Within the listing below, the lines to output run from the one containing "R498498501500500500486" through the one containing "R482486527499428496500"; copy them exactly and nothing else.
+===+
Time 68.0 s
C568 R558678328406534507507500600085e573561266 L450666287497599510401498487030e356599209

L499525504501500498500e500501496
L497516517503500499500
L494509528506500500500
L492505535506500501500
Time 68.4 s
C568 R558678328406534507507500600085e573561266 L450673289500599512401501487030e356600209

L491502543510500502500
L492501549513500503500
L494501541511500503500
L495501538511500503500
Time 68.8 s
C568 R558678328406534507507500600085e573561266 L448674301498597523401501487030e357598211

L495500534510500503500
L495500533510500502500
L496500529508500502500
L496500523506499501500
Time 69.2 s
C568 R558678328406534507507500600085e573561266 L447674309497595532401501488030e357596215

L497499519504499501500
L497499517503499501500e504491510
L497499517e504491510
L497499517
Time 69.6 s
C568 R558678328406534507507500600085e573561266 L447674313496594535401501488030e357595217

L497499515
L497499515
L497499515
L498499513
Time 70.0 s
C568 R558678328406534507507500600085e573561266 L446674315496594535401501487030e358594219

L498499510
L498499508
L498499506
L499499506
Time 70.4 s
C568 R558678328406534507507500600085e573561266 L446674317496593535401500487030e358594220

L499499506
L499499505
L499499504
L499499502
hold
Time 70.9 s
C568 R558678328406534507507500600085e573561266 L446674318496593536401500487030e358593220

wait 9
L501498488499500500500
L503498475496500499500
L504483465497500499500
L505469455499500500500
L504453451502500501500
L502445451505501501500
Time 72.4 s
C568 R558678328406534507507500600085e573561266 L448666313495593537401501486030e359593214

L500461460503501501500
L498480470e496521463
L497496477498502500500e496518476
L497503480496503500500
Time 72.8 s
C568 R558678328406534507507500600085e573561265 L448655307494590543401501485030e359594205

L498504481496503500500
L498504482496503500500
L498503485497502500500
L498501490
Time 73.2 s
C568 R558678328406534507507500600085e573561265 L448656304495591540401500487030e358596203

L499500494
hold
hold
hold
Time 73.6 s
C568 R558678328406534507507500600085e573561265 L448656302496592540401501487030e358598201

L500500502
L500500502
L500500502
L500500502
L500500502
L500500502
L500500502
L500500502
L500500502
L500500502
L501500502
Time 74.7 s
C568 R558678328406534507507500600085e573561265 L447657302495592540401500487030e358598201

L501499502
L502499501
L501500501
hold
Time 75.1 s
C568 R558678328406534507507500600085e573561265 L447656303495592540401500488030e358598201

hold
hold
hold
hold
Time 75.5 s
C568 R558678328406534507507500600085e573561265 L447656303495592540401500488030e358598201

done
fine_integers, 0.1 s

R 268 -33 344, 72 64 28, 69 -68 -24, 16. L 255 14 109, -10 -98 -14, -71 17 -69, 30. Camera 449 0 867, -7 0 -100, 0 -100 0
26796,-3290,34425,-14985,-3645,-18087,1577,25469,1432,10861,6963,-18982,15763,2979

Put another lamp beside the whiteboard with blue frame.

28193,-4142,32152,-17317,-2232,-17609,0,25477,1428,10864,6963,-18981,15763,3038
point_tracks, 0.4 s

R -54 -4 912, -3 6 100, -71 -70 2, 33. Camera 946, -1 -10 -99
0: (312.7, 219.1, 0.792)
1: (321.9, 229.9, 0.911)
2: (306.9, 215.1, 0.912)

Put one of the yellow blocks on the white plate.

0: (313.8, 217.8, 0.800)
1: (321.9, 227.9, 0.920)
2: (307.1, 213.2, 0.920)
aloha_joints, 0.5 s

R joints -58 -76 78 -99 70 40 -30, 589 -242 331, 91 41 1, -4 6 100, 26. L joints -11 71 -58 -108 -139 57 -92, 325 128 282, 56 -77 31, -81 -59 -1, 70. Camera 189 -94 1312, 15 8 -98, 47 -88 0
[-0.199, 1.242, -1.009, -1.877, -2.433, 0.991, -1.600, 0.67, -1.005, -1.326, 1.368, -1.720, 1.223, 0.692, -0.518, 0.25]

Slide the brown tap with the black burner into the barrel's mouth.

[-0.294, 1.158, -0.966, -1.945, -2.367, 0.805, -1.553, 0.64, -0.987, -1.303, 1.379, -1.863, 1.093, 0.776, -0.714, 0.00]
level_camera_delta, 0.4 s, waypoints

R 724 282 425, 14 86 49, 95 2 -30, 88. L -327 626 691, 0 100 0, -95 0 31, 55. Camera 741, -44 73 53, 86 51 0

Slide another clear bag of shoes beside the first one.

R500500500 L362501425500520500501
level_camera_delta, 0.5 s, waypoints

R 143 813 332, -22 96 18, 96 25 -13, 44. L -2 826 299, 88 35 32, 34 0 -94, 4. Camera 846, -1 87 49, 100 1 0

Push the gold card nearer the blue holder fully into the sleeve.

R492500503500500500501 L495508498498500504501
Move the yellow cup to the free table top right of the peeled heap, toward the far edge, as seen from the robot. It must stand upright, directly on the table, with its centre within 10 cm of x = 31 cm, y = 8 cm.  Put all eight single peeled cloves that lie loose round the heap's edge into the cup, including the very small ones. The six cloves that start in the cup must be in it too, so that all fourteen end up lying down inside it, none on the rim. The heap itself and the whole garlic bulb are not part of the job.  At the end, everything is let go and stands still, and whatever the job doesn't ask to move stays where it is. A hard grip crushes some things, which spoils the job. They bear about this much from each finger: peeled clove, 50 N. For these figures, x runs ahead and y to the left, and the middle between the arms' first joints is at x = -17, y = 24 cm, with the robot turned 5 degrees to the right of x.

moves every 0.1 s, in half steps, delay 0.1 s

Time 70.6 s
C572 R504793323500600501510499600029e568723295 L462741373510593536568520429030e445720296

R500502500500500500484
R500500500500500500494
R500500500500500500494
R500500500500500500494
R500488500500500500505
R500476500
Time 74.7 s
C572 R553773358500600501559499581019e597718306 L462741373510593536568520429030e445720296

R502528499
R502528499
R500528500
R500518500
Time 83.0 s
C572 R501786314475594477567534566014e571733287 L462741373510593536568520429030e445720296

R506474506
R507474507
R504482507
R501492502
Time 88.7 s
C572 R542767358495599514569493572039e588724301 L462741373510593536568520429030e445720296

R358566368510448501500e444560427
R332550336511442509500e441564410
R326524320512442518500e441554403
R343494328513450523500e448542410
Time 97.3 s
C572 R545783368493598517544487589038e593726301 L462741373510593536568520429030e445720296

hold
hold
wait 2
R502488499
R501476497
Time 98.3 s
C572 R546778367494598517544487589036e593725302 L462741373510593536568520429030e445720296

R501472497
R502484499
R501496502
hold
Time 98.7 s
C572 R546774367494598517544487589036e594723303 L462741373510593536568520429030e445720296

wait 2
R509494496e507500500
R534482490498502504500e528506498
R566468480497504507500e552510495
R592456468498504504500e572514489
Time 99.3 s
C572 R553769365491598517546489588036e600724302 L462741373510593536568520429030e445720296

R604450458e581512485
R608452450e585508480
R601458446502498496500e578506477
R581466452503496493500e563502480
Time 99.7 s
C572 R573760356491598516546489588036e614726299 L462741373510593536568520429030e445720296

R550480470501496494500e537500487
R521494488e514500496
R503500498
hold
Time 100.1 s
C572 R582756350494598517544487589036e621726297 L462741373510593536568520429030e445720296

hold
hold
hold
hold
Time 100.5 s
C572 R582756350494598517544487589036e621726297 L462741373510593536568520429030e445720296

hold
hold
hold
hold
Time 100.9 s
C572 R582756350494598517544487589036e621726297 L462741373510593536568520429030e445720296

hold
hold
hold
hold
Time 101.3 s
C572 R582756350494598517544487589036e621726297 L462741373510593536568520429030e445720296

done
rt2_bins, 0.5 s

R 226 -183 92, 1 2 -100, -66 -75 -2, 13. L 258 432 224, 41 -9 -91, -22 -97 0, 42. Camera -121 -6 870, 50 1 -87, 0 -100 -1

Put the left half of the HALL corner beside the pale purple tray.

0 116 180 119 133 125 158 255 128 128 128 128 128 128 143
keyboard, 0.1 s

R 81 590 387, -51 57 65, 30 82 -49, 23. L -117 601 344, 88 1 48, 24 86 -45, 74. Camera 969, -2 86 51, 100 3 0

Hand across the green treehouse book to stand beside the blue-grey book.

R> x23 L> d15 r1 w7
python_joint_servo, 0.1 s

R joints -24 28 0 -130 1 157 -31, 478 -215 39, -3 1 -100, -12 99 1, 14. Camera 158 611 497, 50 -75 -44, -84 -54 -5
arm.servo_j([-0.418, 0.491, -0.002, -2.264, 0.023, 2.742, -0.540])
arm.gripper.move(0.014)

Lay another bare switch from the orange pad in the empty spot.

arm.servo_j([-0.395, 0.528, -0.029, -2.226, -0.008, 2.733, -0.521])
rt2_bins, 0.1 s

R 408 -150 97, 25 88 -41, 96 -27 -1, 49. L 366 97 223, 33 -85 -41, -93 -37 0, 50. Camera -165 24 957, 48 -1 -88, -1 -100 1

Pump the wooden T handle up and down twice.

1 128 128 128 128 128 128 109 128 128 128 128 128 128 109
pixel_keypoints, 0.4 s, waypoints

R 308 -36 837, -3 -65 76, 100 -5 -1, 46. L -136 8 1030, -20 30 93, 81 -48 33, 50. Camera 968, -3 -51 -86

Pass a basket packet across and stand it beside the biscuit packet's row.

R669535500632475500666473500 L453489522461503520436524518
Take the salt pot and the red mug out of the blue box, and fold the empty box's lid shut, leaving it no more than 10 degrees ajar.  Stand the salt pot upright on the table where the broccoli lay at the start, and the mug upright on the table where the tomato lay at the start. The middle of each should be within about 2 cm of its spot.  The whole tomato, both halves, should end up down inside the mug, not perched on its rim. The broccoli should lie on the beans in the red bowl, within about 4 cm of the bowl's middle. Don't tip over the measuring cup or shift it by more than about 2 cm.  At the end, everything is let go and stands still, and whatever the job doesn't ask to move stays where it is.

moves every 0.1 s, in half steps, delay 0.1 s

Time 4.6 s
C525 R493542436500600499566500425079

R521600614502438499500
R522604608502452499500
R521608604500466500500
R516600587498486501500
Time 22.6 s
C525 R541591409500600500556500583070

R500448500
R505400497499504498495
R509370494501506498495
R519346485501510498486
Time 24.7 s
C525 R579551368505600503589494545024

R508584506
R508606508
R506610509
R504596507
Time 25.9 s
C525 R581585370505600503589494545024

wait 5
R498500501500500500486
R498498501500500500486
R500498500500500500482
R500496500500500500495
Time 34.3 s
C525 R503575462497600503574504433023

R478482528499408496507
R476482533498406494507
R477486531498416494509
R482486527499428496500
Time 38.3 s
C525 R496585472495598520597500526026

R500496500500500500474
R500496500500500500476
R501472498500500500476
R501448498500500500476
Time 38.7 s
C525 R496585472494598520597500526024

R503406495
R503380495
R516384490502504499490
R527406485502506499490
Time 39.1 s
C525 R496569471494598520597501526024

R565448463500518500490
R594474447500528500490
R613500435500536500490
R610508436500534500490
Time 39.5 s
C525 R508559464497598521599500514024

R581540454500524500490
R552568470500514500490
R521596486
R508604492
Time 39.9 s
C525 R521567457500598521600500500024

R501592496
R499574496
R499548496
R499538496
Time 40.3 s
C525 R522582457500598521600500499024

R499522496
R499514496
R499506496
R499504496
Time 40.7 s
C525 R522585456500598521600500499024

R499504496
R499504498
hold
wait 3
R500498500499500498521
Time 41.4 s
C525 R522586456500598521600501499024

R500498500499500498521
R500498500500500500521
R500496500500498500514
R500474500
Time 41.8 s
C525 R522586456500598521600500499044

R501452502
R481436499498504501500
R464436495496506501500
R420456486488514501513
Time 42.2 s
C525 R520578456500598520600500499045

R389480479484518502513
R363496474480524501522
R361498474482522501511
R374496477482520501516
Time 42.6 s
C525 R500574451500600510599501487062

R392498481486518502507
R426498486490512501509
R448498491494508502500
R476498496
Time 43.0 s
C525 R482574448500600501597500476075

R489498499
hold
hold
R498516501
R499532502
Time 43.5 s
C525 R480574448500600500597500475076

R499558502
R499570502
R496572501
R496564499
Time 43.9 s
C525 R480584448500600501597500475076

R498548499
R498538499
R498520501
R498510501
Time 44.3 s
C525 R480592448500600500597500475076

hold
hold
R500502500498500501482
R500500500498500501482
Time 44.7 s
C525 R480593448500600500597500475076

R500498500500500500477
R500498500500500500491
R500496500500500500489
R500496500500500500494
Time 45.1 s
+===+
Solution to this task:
R498498501500500500486
R500498500500500500482
R500496500500500500495
Time 34.3 s
C525 R503575462497600503574504433023

R478482528499408496507
R476482533498406494507
R477486531498416494509
R482486527499428496500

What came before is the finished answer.